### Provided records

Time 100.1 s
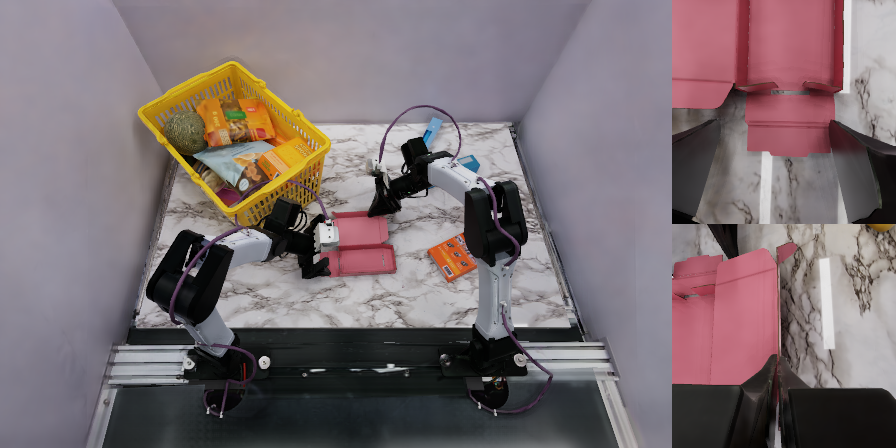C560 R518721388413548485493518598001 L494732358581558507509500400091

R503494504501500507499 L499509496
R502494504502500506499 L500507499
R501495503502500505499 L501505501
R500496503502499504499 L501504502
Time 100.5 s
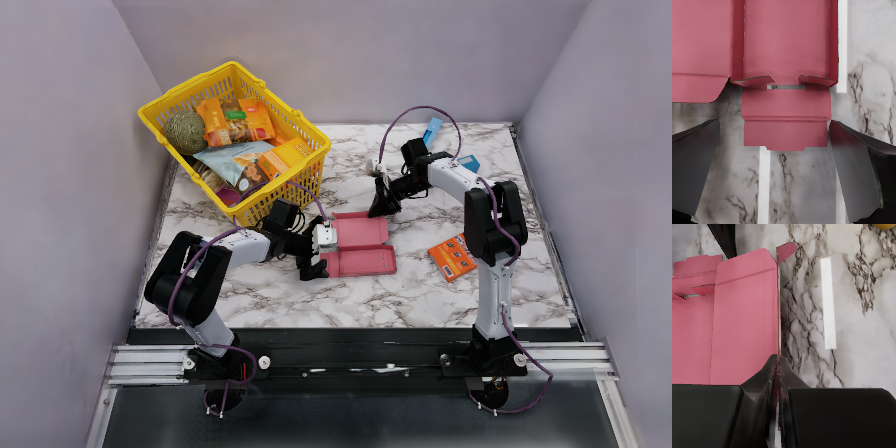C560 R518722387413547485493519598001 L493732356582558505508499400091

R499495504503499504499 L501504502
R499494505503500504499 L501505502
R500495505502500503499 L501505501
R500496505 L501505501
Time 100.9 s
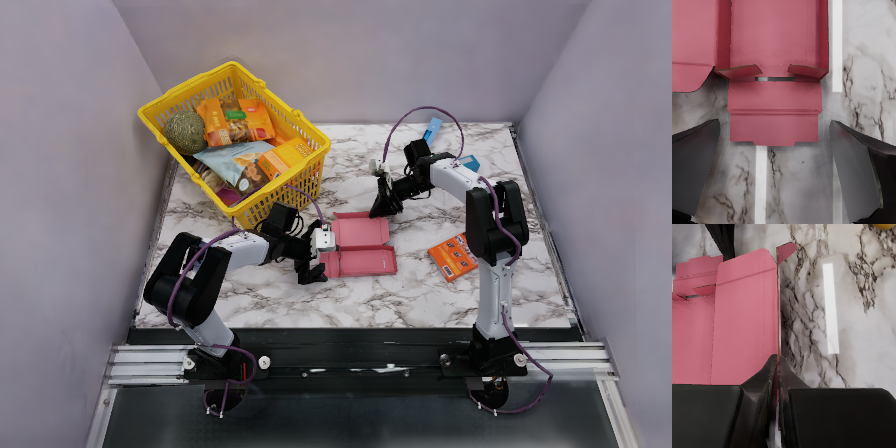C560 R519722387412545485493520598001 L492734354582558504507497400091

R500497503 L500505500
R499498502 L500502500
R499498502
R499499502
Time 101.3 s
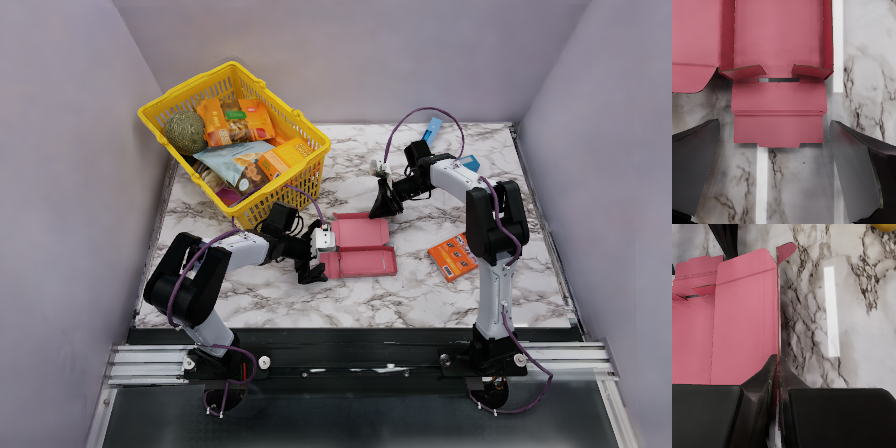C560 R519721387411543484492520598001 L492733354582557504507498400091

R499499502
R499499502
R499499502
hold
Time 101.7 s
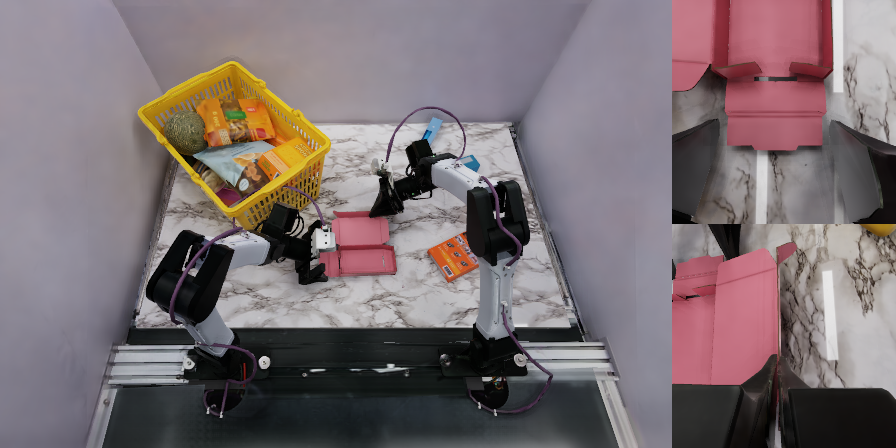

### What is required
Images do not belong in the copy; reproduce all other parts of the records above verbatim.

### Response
Time 100.1 s
C560 R518721388413548485493518598001 L494732358581558507509500400091

R503494504501500507499 L499509496
R502494504502500506499 L500507499
R501495503502500505499 L501505501
R500496503502499504499 L501504502
Time 100.5 s
C560 R518722387413547485493519598001 L493732356582558505508499400091

R499495504503499504499 L501504502
R499494505503500504499 L501505502
R500495505502500503499 L501505501
R500496505 L501505501
Time 100.9 s
C560 R519722387412545485493520598001 L492734354582558504507497400091

R500497503 L500505500
R499498502 L500502500
R499498502
R499499502
Time 101.3 s
C560 R519721387411543484492520598001 L492733354582557504507498400091

R499499502
R499499502
R499499502
hold
Time 101.7 s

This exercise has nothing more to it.